De acordo com a turma julgadora, a Gocil Serviços de Vigilância e Segurança foi contratada pela CPTM por mais de R$ 27,5 milhões para exatamente garantir o patrimônio da empresa e a segurança dos passageiros. “O mínimo que se espera é que tanto as estações quanto os vagões tenham vigilantes aptos a desempenhar suas funções, para as quais, em tese treinados, resguardando o patrimônio da CPTM, bem como a incolumidade dos usuários”, afirmou o relator, Mathias Coltro, desembargador que conduziu a tese que saiu vencedora no julgamento.

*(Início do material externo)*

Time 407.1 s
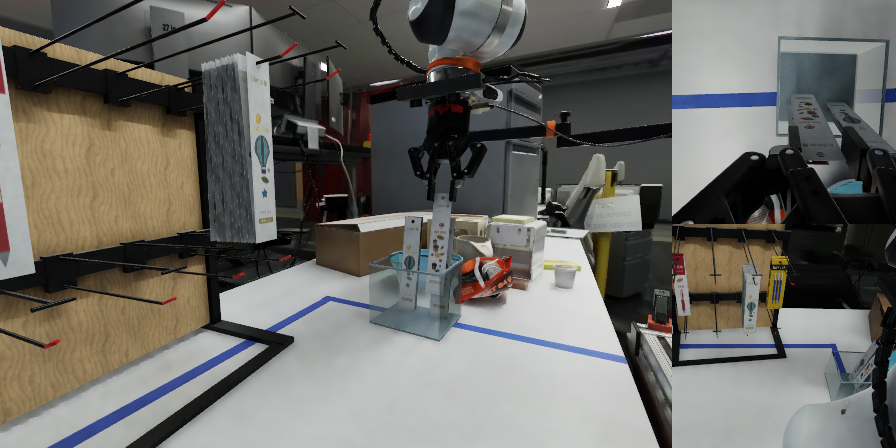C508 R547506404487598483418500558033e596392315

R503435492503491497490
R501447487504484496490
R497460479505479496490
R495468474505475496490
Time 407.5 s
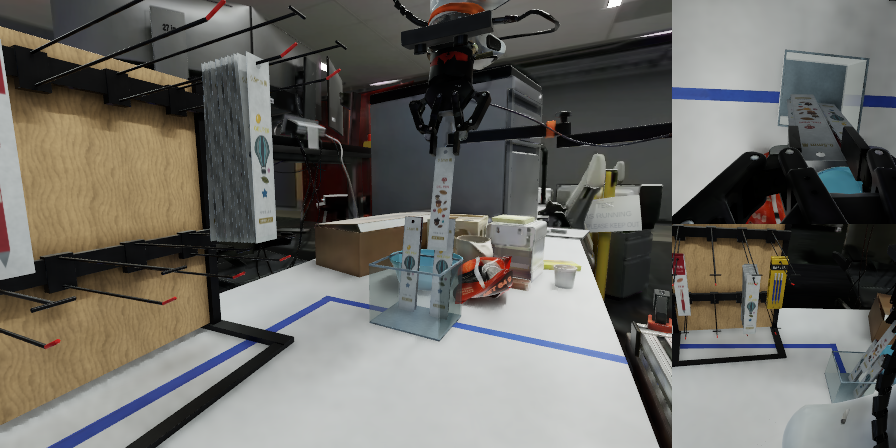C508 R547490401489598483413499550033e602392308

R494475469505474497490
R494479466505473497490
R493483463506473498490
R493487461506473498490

Mathias Coltro classificou como “ridícula” a justificativa do vigilante para não prestar atendimento a passageira. “A conduta desidiosa dos funcionários e vigilantes contratados da CPTM deve ser repudiada, pois ao verem a autora machucada, o mínimo que poderia ser feito, além da apuração dos fatos e até mesmo por uma questão de solidariedade, era providenciar atendimento médico”, completou o desembargador.

Segundo Mathias Coltro, esse fato serve para indicar que os seguranças contratados pela estatal paulista de transportes merecem melhor atenção da empresa. O relator indicou que o pagamento de 50 salários mínimos, como valor de indenização, deve servir como advertência à CPTM para que não volte a ter a mesma conduta e providencie segurança efetiva não apenas ao seu patrimônio, mas principalmente aos usuários da companhia.

A tese vencida, sustentada pelo revisor Carlos Alberto Giarusso Lopes Santos foi a de que a estatal paulista de transportes não praticou ato ilícito. Isso porque a passageira foi agredida por terceiros.